Glendale company's ex-controller sent to over 7 years in prison for embezzling $2.8 million from employer
A controller for a commercial printing company sentenced for embezzling close to $2.8 million from his employer and failing to report the stolen funds as income to the Internal Revenue Service.
A federal court judge for the Central District Court of California handed 87 months in prison to 63-year-old Sean Edin Talaee of Glendale on Monday.
“(Talaee) embezzled a significant amount of money from Printograph and exposed the company – and its owner personally – to potential tax liability stemming from his theft of the company’s tax payments,” prosecutors wrote in their sentencing memorandum. “He did so repeatedly over the course of two years for his own personal gain.”
Federal court documents show between October 2015 and June 2018, Talaee worked as the controller overseeing the accounting and tax payments for Burbank-based commercial printing company Printograph, Inc. The company made a series of periodic estimated tax payments based on the company’s expected gross income, deductions, and credits for each year.
To enable these estimated tax payments, Talaee brought company checks to Printograph’s president and sole owner for her signature prior to their submission to the IRS, according to court documents.
Court documents show on at least eight separate occasions, Talaee inserted his own taxpayer information when filling out the IRS voucher forms that accompanied the estimated tax payments. Talaee then claimed the estimated tax payments for himself and caused the IRS to credit the payments to his own personal account.
Talaee would also intercept mail sent by an IRS requesting information regarding his conduct and claiming that they had no information about it, court documents said.
Court documents show during the course of the scheme, Talaee embezzled $2.8 million from his employer and falsely claimed estimated tax payments in that amount for the years 2015 through 2017, according to court documents.

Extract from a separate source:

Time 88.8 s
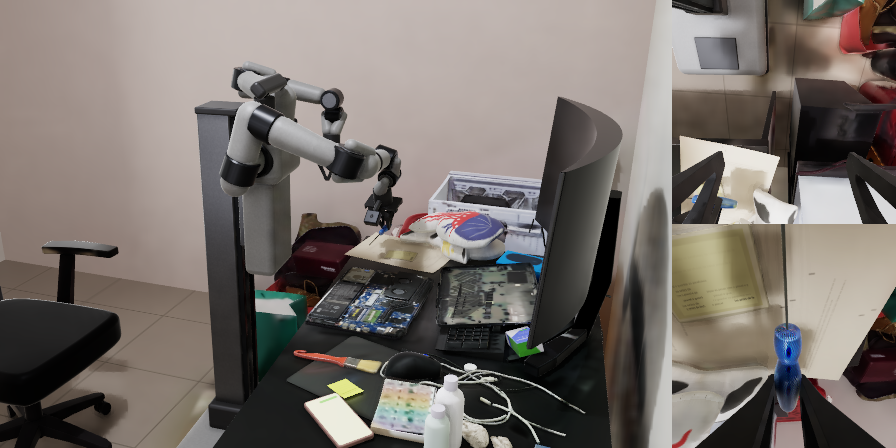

Talaee bought a house in Toluca Lake with the stolen money, court documents said.
Court documents say Talaee also failed to report the embezzled money as income for these tax years causing a total tax loss of $740,085.
He was charged with one count of mail fraud and one count of subscribing to a false income tax return in March 2019. Talaee pleaded guilty to those charges in June.
Over $1.2 million was also seized related to the case. Toluca’s Lake house was seized and sold. The proceeds turned over to the government for the benefit of the victim, according to court documents.
The U.S. Sentencing Commission says tax fraud offenders decreased over 25 percent in fiscal year 2019 since fiscal year 2015. The average sentence imposed also decreased a month in the same time.